El evangelio es la luz, primeramente, para los que están en la casa, esto es, antes de brillar delante de los demás, debemos haber recibido nosotros esta luz. “Brille igualmente la luz de ustedes ante los hombres, de modo que cuando ellos vean sus buenas obras”. Pero el texto original no dice ‘buenas obras’ sino ‘obras hermosas’.
El cristiano debe ser una persona ‘bella’. Bien sabemos que la belleza es irresistible.Cuando uno ve una persona ‘bella’, inmediatamente se pregunta ‘¿qué puedo hacer para ser ‘bello’ como esa persona?’. Jesús quiere que sus discípulos sean personas ‘bellas’, que atraigan por su belleza.
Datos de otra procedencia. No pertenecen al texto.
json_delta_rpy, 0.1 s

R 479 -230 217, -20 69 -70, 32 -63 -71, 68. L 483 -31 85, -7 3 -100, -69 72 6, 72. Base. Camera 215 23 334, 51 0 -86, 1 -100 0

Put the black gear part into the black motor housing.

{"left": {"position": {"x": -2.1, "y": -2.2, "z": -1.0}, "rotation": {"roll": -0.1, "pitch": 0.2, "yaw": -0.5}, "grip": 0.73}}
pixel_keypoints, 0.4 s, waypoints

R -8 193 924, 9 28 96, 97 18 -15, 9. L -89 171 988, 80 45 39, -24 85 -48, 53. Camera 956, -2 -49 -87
El cristiano es uno que disturba, pero no es invasivo. No falta al respeto a la libertad del otro, no quiere adoctrinar, sino que quiere fascinar con la belleza de quien ha recibido esta luzque hace personas luminosas, espléndidas. Si se alza el tono de la voz ya no fascina.
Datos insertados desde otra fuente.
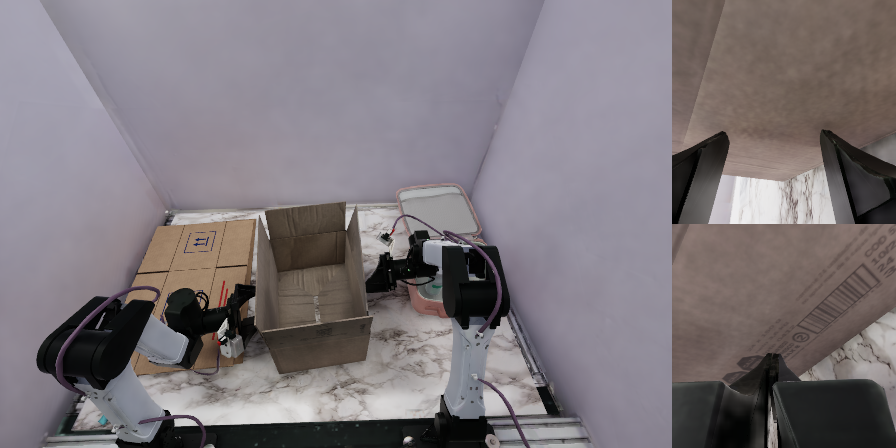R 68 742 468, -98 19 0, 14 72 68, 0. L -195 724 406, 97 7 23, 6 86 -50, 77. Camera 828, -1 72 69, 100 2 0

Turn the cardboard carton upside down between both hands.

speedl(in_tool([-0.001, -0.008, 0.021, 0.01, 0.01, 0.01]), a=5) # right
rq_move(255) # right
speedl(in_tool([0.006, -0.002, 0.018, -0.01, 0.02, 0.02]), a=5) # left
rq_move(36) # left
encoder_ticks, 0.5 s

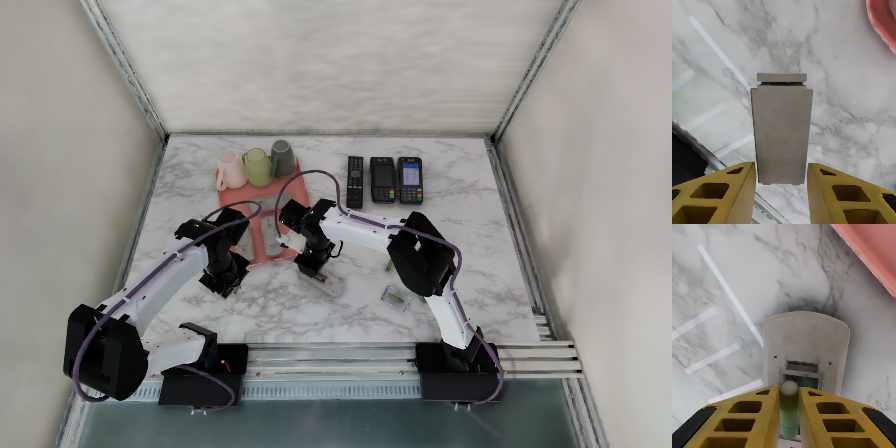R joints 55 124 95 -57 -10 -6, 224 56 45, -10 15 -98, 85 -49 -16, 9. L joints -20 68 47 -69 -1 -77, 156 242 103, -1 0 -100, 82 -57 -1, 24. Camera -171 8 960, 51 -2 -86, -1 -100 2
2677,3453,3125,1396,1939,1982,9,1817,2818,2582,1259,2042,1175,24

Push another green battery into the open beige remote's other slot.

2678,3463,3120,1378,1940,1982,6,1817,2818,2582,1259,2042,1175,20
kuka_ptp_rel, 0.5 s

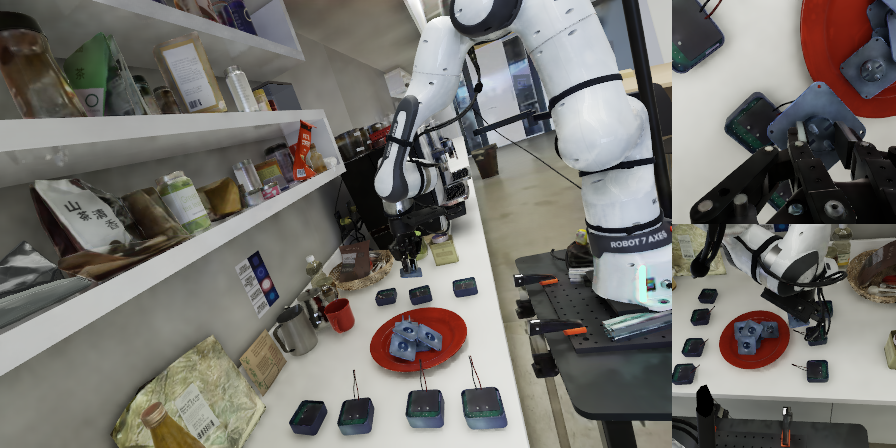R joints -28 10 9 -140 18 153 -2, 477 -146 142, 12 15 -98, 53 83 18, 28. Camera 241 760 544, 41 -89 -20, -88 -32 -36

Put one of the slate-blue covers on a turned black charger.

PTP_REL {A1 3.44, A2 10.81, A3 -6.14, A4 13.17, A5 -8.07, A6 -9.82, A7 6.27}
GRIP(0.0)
Debemos estar preparados para hablar con más humildad, sin exhibicionismos, teniendo siempre presente esta belleza que debe brillar en nuestro rostro. Es la recomendación de Pedro en su carta cuando dice a los cristianos que somos extranjeros y peregrinos en este mundo y hay gente que nos desprecia. Nosotros debemos responder, en medio a los paganos, con una vida bella “porque mientras nos calumnian como malhechores, al presentar las buenas obras de ustedes, glorificarán a Dios el día de su visita (1 Pe 2,11-12).
Los cristianos deben hacer una ruptura con la mundanidad y vivir de manera ‘bella’.Deben mostrar a los paganos que la adhesión al evangelio nos convierte en personas bellas,apreciadas, aun para aquellos que no siguen el evangelio.
Les deseo a todos un buen domingo y una buena semana.